Nun, ein wahres Beispiel; ich habe friedlich Enten gefüttert, manche kamen und assen mir aus der Hand, andere Enten kamen und bissen diese mutigen Enten um sie zu verscheuchen und ihr Essen zu nehmen, dann unternahm ich den Versuch diesen Fiesen Essen zu geben, doch sie hatten Angst vor mir.. :O

Ich persönlich wurde auch mein halbes Leben lang gemobbt, und das weil ich gut zeichnen kann, gleichzeitig der Jüngste und der Klügste war, die Hausaufgaben verweigerte, bei den Mädchen ankam und auch im Sport ok war, mein Allgemeinwissen war auch ausserordentlich. Ich liebte /liebe dazu es die Tiere zu beobachten, und weigerte / weigere mich sie zu essen.

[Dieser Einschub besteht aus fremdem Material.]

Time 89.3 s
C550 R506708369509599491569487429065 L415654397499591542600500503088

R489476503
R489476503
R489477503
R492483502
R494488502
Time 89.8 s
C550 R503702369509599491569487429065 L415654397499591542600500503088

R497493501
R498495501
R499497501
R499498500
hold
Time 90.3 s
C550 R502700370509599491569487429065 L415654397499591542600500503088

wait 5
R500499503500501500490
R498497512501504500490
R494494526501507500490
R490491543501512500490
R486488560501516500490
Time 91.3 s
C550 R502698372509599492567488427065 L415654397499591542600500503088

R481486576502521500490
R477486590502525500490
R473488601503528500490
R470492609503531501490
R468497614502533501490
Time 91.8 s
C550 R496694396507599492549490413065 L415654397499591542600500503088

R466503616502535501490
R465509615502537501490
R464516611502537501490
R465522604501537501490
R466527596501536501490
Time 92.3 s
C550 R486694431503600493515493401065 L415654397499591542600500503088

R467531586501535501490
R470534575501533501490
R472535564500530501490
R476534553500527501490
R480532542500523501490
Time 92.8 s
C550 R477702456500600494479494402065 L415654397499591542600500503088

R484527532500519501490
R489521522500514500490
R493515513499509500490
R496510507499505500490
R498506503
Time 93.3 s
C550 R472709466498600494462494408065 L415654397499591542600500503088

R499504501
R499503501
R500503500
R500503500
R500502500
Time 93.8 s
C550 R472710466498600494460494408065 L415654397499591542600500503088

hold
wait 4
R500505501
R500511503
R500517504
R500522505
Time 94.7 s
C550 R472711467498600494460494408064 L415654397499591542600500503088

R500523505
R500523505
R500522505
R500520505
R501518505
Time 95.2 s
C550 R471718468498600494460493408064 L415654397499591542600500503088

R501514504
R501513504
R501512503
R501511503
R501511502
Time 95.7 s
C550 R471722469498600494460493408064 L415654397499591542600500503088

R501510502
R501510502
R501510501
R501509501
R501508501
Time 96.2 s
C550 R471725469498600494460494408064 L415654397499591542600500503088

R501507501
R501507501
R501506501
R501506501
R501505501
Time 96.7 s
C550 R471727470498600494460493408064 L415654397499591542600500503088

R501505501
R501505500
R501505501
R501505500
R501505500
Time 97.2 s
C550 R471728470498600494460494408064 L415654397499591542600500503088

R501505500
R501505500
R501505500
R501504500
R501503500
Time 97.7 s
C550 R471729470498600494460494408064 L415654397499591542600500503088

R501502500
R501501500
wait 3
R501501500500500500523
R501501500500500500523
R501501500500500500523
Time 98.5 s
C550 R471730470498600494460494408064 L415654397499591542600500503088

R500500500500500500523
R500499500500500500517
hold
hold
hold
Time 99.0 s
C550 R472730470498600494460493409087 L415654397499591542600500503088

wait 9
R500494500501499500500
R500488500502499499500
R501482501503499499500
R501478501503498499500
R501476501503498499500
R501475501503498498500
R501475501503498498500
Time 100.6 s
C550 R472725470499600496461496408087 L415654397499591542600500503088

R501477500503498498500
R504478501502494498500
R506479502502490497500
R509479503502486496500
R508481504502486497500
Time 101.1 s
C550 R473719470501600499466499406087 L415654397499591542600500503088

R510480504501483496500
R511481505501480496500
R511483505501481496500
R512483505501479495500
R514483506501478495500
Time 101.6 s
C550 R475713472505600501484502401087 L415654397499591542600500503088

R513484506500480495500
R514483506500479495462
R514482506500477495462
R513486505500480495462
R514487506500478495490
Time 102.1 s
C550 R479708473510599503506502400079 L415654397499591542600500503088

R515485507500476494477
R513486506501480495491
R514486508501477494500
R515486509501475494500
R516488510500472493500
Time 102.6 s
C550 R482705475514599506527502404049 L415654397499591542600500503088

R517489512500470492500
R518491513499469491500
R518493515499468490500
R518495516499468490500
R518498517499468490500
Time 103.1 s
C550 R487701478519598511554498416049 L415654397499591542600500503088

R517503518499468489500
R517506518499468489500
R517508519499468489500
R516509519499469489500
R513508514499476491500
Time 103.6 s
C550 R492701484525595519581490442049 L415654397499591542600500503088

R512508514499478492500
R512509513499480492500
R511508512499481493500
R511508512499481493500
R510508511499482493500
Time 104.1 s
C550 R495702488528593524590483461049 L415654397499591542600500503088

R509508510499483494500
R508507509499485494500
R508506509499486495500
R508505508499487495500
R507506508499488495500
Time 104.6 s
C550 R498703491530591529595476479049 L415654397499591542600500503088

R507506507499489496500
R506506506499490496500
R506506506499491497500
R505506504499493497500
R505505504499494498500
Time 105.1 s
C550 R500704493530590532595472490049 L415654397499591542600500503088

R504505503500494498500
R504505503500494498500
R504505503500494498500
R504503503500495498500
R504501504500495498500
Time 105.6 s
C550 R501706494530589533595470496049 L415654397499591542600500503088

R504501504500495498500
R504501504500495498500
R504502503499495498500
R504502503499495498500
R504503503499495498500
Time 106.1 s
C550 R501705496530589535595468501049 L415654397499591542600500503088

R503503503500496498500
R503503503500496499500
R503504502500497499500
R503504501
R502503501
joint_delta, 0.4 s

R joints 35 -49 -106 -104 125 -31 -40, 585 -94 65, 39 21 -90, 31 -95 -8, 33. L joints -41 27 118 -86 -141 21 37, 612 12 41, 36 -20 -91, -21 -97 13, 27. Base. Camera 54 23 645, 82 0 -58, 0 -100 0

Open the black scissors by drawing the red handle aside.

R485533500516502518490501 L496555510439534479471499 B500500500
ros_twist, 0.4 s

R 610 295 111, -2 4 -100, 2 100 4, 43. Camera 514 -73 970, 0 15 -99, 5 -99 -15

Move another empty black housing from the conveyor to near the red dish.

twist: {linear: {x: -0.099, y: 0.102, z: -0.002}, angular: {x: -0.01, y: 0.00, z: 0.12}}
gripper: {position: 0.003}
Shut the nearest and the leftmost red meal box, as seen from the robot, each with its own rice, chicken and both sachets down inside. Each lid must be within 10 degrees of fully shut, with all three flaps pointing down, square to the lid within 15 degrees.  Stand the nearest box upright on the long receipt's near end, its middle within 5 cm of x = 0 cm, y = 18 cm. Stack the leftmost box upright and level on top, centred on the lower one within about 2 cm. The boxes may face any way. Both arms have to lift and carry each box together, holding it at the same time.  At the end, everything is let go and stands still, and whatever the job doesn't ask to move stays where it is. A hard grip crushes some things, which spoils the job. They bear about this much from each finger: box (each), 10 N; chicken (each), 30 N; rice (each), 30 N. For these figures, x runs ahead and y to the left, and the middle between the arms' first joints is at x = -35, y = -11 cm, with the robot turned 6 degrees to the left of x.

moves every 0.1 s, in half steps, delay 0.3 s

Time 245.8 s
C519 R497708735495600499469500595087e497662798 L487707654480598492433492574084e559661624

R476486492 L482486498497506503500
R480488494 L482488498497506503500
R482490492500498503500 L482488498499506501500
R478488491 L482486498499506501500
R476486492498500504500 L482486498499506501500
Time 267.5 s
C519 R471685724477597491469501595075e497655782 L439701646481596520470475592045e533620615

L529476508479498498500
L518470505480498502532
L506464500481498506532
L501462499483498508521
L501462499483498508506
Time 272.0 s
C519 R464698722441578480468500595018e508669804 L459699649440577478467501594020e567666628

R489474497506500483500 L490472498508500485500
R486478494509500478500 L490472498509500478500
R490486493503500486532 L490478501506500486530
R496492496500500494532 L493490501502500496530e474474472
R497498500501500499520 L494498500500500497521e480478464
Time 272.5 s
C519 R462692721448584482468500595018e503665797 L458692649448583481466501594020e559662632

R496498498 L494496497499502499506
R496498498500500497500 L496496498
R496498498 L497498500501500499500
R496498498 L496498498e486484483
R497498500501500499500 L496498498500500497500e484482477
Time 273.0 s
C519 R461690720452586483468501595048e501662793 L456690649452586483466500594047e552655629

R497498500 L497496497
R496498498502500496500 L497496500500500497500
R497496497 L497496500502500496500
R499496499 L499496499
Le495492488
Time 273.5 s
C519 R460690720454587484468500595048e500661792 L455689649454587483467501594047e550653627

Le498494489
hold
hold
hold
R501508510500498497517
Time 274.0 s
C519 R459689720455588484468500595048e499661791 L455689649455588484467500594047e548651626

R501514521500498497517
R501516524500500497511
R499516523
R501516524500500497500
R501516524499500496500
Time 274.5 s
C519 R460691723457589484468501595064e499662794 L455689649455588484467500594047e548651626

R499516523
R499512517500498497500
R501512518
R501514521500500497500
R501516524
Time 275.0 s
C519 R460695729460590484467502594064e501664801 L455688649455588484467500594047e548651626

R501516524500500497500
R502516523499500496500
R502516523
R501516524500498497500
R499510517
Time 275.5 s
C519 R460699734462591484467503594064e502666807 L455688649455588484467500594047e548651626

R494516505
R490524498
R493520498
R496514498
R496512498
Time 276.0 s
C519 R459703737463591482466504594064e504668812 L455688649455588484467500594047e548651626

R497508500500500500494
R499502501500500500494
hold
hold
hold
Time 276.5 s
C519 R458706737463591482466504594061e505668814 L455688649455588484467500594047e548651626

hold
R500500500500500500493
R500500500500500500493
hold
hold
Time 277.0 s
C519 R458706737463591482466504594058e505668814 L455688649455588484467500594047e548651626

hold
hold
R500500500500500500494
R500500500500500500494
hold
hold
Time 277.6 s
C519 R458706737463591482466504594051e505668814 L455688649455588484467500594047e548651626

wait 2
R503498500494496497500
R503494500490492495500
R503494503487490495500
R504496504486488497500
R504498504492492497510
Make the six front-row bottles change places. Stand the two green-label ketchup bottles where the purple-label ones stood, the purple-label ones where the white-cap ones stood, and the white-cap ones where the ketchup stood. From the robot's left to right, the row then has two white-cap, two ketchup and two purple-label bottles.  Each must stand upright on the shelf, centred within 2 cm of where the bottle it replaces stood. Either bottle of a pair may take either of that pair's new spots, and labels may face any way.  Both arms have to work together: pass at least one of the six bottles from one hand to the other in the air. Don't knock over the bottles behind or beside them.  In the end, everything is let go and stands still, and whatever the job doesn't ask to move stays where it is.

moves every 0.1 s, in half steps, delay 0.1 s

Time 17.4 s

Wahrscheinlich bemerkten sie einst die Angst vor einem harten Ball oder so, und dachten sich, das checken wir mal aus, da ich mich nicht prügle, niemandem Leid wünsche, machten sie weitere Erfahrungen, probierten weiter und weiter. Sie merkten, darin sind sie richtig gut, und es liess sie gut fühlen plötzlich einmal besser zu sein als ich.

Das mit der coolen Truppe ist eine Art Weg, ein Nebenfach der Schule, denn Erfolg bedeutet Anerkennung, Akzeptanz, oder so wird es schliesslich angelernt durch die Thematik des Anstands.

Zum Glück gab es Leute die mich ein wenig verteidigten und auch "Freunde" fand ich in der Schule, doch konnte ich mich nicht mehr auf sie verlassen, denn ich fühlte mich bereits allein in dieser Welt.

Tja in sozialer Phobie habe ich mich auch verwickelt, mittlerweile bin ich beinahe entwickelt und sehr offen, mein Herz erreicht auch die anderen, aber selten erreicht ein anderes Ego mein Herz, höchstens meine Vorstellung von der Person, aber bereit jemand anderes in mein Herz zu lassen bin ich erst nach laaanngger und genauer Erfahrung des Wesens gegenüber.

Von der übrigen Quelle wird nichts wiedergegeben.